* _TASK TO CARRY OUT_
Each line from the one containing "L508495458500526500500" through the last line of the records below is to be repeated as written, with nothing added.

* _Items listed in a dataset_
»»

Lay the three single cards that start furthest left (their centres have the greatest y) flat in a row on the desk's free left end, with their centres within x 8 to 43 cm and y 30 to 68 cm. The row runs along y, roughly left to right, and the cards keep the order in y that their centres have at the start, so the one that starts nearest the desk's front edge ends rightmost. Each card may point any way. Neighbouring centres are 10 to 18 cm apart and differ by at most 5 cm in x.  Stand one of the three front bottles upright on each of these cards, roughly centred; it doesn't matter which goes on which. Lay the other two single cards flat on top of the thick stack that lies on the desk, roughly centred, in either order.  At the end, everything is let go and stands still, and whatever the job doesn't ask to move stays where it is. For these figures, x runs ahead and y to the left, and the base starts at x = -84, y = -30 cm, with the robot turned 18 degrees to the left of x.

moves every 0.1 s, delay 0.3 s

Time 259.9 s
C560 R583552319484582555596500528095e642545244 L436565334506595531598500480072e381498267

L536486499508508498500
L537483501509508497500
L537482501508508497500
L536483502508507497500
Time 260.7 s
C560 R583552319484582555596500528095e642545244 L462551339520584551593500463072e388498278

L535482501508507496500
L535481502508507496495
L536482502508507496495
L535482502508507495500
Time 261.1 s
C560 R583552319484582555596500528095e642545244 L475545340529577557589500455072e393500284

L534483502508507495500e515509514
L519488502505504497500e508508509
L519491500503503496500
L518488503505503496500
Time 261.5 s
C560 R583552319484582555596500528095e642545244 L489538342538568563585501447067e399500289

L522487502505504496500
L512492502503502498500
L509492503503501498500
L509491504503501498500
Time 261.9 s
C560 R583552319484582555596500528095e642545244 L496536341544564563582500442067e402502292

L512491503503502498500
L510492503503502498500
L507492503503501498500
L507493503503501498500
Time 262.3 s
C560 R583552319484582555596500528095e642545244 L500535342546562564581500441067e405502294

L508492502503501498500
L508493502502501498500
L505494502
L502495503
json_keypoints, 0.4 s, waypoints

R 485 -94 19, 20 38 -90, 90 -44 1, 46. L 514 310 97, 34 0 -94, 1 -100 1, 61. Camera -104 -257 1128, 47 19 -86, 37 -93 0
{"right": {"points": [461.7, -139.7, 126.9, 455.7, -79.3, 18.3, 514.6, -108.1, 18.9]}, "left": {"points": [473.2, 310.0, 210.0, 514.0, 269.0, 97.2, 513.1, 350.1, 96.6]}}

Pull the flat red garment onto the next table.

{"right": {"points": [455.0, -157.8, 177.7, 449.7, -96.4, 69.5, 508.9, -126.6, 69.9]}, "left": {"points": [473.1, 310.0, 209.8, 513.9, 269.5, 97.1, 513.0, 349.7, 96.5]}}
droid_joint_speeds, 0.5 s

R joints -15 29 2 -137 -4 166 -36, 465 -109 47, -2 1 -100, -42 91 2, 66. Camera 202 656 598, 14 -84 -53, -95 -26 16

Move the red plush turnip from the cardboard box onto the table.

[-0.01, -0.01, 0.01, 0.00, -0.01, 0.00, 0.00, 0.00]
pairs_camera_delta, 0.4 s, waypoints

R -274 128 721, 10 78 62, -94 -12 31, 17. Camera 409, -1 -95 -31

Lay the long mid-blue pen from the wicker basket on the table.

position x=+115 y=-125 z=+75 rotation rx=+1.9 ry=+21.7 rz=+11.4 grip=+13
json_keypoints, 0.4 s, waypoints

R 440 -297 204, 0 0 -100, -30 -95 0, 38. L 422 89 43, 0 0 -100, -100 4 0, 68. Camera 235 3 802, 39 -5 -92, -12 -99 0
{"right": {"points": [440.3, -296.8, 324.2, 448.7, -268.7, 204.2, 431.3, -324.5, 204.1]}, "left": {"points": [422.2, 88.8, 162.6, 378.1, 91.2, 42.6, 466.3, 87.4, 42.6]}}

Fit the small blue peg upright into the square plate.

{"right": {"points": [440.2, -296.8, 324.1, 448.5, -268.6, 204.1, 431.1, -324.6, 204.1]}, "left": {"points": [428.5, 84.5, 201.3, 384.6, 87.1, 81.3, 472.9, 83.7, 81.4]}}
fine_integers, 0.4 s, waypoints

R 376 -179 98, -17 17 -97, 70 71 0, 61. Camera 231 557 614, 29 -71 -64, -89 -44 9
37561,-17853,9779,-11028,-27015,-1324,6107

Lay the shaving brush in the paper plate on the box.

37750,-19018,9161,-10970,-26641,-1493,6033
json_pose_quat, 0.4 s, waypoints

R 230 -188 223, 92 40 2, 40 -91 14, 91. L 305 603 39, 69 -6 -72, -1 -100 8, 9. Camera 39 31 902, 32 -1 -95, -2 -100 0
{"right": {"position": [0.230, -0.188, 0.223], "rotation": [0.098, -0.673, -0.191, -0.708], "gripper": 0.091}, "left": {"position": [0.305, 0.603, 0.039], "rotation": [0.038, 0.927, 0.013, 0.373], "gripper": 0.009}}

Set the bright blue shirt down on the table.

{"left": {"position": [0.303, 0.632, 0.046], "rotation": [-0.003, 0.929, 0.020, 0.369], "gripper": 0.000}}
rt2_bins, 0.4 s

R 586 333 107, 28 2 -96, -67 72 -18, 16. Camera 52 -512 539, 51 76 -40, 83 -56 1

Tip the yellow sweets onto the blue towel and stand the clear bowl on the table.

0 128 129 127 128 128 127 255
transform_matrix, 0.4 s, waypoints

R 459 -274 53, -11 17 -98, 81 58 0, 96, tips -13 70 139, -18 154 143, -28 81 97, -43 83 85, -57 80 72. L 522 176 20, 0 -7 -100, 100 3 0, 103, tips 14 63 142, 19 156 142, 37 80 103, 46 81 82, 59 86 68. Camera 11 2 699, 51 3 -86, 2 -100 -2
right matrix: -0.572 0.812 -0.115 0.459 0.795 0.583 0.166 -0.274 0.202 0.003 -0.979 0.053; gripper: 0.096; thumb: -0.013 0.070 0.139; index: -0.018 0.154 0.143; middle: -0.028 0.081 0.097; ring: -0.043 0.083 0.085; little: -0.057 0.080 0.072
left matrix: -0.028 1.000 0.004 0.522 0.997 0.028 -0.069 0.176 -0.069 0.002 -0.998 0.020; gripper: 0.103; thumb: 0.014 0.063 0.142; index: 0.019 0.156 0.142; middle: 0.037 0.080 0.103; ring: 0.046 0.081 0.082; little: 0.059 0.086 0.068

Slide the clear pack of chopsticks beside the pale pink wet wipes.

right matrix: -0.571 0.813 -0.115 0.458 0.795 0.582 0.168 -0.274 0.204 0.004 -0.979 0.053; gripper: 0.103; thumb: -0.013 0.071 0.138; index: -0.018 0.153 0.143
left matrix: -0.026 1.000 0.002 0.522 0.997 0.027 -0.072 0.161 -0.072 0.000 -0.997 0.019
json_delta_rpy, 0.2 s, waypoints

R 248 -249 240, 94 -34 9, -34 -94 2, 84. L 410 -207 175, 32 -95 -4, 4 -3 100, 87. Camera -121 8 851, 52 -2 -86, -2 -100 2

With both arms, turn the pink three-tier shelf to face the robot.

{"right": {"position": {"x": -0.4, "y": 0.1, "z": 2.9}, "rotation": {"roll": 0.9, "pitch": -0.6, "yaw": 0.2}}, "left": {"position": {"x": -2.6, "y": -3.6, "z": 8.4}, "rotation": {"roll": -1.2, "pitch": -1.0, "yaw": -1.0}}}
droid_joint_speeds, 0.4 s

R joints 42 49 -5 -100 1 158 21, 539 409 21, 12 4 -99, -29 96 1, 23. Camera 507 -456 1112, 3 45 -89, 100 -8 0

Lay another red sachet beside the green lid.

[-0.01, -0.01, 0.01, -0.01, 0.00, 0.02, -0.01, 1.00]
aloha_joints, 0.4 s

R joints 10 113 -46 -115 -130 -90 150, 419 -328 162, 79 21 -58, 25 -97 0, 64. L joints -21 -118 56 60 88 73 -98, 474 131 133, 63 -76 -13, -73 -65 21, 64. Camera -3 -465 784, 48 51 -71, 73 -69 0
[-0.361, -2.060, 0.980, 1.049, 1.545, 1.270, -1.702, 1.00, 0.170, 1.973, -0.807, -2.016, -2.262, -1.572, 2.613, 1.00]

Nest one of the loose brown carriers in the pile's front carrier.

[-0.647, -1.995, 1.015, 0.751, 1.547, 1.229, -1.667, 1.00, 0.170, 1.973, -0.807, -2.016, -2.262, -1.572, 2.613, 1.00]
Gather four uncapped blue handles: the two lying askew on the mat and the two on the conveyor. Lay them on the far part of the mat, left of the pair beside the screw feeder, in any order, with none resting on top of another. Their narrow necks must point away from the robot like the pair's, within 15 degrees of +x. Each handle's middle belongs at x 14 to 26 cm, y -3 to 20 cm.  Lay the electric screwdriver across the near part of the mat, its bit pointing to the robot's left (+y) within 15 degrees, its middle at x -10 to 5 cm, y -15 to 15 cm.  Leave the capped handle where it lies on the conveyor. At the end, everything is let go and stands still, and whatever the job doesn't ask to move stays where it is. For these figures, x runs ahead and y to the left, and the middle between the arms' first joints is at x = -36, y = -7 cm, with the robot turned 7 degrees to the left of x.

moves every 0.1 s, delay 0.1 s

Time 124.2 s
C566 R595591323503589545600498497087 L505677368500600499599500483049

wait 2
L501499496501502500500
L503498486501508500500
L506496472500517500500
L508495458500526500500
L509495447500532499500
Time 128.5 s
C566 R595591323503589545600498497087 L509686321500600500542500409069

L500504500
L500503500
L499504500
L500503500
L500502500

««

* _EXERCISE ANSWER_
L508495458500526500500
L509495447500532499500
Time 128.5 s
C566 R595591323503589545600498497087 L509686321500600500542500409069

L500504500
L500503500
L499504500
L500503500
L500502500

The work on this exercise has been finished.